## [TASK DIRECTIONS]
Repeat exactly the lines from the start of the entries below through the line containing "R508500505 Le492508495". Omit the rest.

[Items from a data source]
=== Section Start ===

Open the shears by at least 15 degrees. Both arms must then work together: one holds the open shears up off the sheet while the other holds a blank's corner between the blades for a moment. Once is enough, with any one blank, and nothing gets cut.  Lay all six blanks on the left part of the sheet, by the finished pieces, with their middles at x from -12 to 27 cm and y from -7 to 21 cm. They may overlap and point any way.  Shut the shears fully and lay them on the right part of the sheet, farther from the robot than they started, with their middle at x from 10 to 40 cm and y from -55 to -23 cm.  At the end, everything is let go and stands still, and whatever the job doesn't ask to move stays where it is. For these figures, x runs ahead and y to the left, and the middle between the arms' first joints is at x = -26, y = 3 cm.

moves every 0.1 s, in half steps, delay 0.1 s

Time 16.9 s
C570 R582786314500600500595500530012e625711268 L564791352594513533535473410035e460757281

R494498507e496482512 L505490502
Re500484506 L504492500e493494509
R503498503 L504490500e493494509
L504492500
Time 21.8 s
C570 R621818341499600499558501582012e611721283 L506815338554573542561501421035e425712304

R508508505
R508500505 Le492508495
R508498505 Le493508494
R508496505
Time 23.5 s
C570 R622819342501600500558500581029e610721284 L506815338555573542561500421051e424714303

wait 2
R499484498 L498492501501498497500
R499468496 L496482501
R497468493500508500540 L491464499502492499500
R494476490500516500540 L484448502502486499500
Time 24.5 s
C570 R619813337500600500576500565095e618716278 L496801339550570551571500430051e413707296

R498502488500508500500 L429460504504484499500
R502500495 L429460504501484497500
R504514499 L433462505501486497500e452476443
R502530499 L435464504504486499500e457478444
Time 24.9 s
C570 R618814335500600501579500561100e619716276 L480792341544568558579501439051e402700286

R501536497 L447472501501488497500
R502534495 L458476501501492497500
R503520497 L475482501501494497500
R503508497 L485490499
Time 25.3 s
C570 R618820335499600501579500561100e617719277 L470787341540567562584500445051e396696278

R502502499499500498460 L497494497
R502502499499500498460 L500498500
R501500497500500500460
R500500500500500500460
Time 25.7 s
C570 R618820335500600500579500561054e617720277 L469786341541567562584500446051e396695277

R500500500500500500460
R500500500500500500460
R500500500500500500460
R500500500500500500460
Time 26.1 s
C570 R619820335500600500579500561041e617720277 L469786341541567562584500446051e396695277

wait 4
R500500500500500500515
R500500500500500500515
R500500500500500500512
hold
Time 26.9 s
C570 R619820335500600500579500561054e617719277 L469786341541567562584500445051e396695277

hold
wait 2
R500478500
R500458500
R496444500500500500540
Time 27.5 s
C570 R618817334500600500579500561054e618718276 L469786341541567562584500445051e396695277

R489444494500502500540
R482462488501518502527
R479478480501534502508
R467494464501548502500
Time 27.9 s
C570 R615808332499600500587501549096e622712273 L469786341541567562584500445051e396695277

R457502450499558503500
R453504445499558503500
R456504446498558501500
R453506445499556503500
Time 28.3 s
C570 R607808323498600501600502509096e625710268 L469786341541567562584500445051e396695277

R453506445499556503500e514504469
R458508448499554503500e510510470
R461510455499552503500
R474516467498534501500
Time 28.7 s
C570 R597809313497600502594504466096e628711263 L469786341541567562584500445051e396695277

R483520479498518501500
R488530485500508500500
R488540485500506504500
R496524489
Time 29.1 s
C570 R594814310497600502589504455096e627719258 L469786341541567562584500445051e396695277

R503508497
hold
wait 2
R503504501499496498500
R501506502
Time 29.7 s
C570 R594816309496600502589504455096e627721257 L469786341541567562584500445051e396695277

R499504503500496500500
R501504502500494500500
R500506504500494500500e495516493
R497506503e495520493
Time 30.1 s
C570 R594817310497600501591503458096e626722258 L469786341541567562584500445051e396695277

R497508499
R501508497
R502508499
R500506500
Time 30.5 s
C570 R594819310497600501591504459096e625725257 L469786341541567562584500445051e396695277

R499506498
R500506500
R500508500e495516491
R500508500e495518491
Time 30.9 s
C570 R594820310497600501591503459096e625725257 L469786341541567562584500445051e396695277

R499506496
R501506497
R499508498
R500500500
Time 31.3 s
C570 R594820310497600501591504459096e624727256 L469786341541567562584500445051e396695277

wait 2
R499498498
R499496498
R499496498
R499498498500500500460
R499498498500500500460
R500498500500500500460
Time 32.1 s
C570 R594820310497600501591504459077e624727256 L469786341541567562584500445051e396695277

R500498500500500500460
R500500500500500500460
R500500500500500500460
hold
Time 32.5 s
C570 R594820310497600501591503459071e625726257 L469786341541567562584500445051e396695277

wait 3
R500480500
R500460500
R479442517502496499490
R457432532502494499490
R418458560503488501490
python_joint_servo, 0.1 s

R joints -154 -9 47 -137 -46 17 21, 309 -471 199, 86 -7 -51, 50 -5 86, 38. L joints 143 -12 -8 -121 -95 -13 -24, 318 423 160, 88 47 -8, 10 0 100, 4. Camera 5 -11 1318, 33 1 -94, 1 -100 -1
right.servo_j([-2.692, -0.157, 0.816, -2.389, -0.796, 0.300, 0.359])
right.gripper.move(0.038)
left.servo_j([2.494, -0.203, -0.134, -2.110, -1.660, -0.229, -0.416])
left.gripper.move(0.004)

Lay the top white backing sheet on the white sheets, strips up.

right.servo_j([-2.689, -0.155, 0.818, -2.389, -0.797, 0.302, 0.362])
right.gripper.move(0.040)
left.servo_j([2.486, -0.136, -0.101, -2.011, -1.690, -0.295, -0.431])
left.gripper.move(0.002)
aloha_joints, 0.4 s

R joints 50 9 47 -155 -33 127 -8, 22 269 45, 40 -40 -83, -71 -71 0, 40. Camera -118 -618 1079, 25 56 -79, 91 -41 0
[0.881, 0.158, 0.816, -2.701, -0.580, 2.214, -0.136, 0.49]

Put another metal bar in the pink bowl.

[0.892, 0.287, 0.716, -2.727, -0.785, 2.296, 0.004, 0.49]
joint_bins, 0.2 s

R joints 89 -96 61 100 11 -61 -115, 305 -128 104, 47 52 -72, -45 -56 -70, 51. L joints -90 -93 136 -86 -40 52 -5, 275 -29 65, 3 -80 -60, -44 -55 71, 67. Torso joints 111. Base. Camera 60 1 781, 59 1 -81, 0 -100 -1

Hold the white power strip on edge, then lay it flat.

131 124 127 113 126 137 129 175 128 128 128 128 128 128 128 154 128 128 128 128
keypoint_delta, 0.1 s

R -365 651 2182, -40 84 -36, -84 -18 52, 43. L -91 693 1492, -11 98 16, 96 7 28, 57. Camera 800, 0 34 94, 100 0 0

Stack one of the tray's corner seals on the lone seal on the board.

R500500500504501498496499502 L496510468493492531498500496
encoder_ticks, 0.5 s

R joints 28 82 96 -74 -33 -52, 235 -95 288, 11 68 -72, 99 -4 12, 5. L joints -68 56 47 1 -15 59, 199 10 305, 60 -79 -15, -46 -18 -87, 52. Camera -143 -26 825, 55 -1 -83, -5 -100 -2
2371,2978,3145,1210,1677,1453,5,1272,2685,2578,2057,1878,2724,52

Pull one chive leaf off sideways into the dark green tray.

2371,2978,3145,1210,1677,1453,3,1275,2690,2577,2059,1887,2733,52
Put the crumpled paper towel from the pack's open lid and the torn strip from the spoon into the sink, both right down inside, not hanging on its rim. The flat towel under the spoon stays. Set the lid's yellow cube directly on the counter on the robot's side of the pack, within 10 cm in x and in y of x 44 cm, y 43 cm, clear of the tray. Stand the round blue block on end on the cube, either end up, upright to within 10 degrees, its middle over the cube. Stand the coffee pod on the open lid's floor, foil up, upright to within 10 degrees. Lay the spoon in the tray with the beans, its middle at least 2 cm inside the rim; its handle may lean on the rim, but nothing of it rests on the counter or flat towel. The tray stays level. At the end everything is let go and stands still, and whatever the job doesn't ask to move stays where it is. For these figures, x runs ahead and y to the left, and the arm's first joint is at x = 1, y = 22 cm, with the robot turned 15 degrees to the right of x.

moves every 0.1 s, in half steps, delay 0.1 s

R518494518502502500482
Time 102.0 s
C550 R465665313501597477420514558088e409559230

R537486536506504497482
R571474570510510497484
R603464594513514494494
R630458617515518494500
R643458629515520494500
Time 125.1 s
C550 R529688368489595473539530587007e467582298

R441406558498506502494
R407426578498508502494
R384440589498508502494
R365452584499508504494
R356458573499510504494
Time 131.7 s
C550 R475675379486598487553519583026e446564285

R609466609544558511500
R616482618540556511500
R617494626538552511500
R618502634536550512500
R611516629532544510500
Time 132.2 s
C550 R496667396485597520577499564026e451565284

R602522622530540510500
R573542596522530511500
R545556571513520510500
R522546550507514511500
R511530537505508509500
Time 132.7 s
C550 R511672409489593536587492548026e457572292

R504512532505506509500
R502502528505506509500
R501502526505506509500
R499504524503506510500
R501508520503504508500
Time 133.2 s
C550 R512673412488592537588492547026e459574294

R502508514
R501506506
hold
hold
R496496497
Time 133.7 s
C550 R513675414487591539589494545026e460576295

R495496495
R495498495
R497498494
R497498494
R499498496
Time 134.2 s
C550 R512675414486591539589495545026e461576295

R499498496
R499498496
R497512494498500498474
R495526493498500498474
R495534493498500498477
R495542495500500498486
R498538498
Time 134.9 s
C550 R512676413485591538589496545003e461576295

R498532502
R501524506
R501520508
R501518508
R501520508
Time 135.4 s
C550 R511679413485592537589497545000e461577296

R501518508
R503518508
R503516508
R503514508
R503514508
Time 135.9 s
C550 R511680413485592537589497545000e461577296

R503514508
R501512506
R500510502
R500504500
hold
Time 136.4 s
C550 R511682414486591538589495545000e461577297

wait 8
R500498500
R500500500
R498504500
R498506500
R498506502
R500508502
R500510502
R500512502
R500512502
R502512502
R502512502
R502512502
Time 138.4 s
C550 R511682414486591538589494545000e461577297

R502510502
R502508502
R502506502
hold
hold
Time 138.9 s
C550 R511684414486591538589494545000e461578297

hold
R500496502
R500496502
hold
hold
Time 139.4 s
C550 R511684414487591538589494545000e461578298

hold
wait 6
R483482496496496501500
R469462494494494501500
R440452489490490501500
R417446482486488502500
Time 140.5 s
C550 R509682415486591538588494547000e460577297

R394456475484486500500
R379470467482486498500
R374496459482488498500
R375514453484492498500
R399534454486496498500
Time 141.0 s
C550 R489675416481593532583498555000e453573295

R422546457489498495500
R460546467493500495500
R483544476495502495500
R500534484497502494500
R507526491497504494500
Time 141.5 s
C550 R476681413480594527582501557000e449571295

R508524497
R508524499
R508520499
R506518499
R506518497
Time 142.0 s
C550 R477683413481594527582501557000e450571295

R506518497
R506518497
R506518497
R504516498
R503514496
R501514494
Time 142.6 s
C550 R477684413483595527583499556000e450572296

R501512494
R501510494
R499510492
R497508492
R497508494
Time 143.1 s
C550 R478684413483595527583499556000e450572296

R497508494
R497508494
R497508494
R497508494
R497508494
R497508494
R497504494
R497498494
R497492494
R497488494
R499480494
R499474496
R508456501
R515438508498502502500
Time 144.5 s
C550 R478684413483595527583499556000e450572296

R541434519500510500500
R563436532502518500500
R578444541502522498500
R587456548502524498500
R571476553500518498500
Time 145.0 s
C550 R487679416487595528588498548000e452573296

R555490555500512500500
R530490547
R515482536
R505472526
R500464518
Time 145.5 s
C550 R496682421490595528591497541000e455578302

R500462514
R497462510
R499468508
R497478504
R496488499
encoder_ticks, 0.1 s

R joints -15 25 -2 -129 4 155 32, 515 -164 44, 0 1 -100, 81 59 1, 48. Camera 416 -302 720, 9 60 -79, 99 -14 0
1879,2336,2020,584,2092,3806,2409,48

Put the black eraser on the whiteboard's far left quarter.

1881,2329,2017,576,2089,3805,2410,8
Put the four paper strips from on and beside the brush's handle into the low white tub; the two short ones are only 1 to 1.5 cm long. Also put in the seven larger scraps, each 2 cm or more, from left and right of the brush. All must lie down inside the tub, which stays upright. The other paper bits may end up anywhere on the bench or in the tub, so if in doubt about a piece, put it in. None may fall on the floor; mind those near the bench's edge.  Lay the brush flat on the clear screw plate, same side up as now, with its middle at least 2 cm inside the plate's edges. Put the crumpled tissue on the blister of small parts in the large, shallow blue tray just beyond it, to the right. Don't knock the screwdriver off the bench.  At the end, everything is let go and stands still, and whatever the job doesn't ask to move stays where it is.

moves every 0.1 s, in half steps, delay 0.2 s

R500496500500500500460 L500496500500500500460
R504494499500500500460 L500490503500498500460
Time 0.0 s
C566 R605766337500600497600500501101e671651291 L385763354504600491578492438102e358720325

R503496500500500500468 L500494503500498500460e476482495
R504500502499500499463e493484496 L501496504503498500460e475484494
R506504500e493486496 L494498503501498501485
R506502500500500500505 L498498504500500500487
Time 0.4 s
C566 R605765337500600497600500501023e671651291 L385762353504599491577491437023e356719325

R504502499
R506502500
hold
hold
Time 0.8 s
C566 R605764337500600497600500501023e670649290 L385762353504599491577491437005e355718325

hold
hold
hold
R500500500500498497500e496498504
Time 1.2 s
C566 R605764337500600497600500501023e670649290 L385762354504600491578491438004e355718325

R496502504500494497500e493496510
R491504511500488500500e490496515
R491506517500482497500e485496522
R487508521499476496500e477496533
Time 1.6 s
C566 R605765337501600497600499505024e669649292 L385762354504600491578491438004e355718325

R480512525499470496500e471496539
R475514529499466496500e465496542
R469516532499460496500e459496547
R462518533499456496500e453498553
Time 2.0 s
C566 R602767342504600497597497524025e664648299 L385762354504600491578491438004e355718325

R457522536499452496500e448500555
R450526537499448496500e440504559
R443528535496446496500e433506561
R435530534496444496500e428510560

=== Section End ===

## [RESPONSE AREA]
Open the shears by at least 15 degrees. Both arms must then work together: one holds the open shears up off the sheet while the other holds a blank's corner between the blades for a moment. Once is enough, with any one blank, and nothing gets cut.  Lay all six blanks on the left part of the sheet, by the finished pieces, with their middles at x from -12 to 27 cm and y from -7 to 21 cm. They may overlap and point any way.  Shut the shears fully and lay them on the right part of the sheet, farther from the robot than they started, with their middle at x from 10 to 40 cm and y from -55 to -23 cm.  At the end, everything is let go and stands still, and whatever the job doesn't ask to move stays where it is. For these figures, x runs ahead and y to the left, and the middle between the arms' first joints is at x = -26, y = 3 cm.

moves every 0.1 s, in half steps, delay 0.1 s

Time 16.9 s
C570 R582786314500600500595500530012e625711268 L564791352594513533535473410035e460757281

R494498507e496482512 L505490502
Re500484506 L504492500e493494509
R503498503 L504490500e493494509
L504492500
Time 21.8 s
C570 R621818341499600499558501582012e611721283 L506815338554573542561501421035e425712304

R508508505
R508500505 Le492508495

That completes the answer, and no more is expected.